You people should read the dictionary before you use long words. A theocracy means being ruled by non-elected religious hierarchy types - mullahs, priests, etc. It does NOT mean a government whose laws are informed by traditional moral codes.
http://www.freerepublic.com/~dilly/
This account has been banned or suspended.
What they really want is for the rest of us to tell them they are okay, healthy, good, and normal despite the manifest evidence to the contrary. If they cannot persuade or deceive us into accepting that queer equivalence, they will employ the coercive power of the state to attempt to shut us up.
Correction: you don't choose to be male or female. You are born either male or female, and sexual attraction to the opposite sex is powerful congruent natural consequence of that fact.
To engage in homosexual behavior, you must choose and act to override that powerful and congruent sexuality that is the birthright of males and females.
The fact that in most gay and lesbian relationships one partner typically adopts an aggressive "male" role and the other adopts a more passive "female" role is further evidence that the male-female complementariness is strongly in-born.
In sum, you do not "choose" to be heterosexual--it is natural and congruent consequence of male-ness and female-ness. You choose to be homosexual as an unnatural and incongruent behavior set.
What I have found especially saddening (in the past, now I am starting to get righteously angry) is all the non-homosexual acting but sympathetic sheeple. Young people, old ladies (such as my late mother), people who have bought the propaganda. I talked to one young lady today at the supermarket about it. She said the usual "I don't think it's healthy or moral, but they should be allowed to do what they want in the privacy of their own homes." When I tried to prove that that isn't what they want, she got angry.
None so blind as those who don't want to see. But this message of truth has to get out - that they do not want to be left alone, they want to rule the world.
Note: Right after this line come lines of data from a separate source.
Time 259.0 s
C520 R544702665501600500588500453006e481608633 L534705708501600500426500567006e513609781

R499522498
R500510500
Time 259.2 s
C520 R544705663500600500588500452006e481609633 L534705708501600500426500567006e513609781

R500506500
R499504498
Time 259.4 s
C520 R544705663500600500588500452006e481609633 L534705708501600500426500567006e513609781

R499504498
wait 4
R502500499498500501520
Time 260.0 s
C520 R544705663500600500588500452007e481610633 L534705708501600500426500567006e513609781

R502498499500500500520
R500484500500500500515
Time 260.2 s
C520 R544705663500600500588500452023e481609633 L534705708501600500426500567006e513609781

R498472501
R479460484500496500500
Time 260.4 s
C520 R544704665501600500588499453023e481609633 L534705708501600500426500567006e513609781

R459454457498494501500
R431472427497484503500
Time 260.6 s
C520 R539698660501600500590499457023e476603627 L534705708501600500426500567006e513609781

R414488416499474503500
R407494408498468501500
It is NATURAL to BECOME a heterosexual so that is why the majority "choose" to be that--it comes down to conditioning and what you are exposed to as a young child. It is also a learned behavior, so to say.....Most male homosexuals were molested as teenagers or boys by men who recruited them for their lifestyle (see Hitler's brownshirts and their association with the youth groups in Germany--Roehm is a good example). Childhood situations can set one up to be very susceptible to that nihilistic behavior and it can be taught to one who is young and confused and has no concept of right and wrong. You especially see boys now that have no father at home who are targets for gay men. I know a man in prison, but he only got 6 years, for molesting two brothers who had "no" father and "no" religious training.
Apparently you forgot the sarcasm tag, but just in case you didn't, you are generally comparing apples to oranges - as the old saying goes. Your response is totally irrelevant to the discussion as making a choice of WHO of the opposite sex is not the same as the choice of WHAT sex to be attracted to.
The Phag agenda is repeatedly revealed several posts over within this thread, so I won't use Jim's bandwidth just to restate it for you. The Phags know there is no pride in being "gay" or "lesbian". Period. They know there is little chance of "straights" naturally being "proud" of the queer lifestyle, gaining their "pride" only through public apathy by intimidation or through legislation.
"Faithful are the wounds of a friend; but the kisses of an enemy are deceitful."
Those who kiss up and deceitfully agree it is one's "right" to be perverted are the enemy.
if you're so sure, why not call their bluff?
They want to change the world into a bordello that makes them feel comfortable and normal people shoved into the closet.
yeah, that's what they want. they want to change the world into a bordello. if we do not stop them you will soon be forced to sell yourself and all of your family members as prostitutes or else be forced into hiding. it's all part of the "vast gay agenda."